Across the world, men are on strike because society has struck them. But Baby Busts can turn into Baby Boomlets. Consider South Korea.
South Korea is not addressing fairness in the family court system (since they are not dealing with man-eating feminism like other Western countries), but government policy makers and general consensus builders are encouraging, not forcing, businesses to offer more pro-family-friendly policies. This measure is better than “Here’s $5,000 a year for diapers.” They are fostering different attitudes within the country, restoring a sense of honor and joy in the raising of a family. It’s not just about money, but rejuvenating the culture to view family life as positive, not a negative. It also helps that South Korea does not have a no-fault divorce!

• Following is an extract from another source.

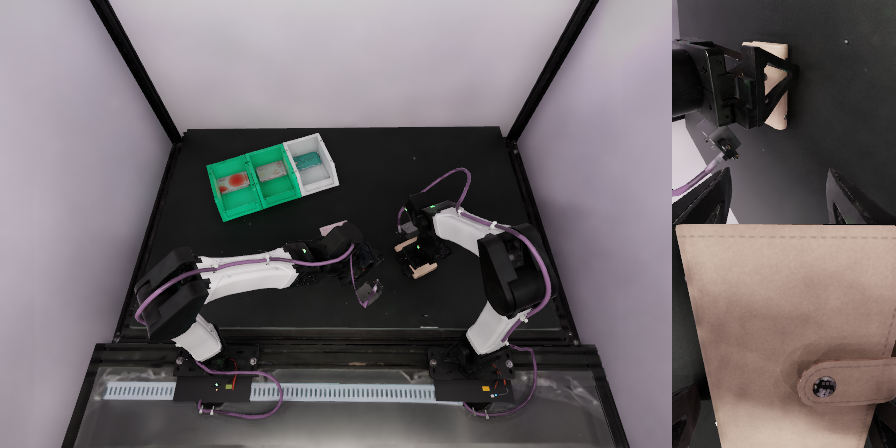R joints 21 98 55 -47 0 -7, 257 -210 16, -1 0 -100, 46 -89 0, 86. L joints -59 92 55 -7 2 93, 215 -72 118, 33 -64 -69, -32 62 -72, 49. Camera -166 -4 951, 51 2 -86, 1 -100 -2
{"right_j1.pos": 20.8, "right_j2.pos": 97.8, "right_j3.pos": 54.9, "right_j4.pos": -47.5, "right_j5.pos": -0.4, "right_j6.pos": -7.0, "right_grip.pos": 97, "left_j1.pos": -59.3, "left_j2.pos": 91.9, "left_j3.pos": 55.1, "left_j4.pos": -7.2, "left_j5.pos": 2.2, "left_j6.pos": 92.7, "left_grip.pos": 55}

To resolve the fertility crisis, Western nations must implement drastic steps beyond broad tax reform:
End no-fault divorce. Why should a man step into a marriage if the wife can walk away for any reason?
If couples are contemplating divorce, institute a required six-month to one-year cooling-off period first.
If there is a divorce, end the female privilege in the court systems. She should not get automatic custody just because she’s a woman.
Eradicate the anti-male aspects of DEI, CRT, and every other quota system in our education systems. Anti-male sentiment is invidious discrimination and should not be tolerated.
Promote home economics courses in public education, stressing the importance of respecting men as well as women.
Encourage (not force) businesses to recognize the importance of families. Big Business needs to move away from “No Child Girl Boss” as an ideal.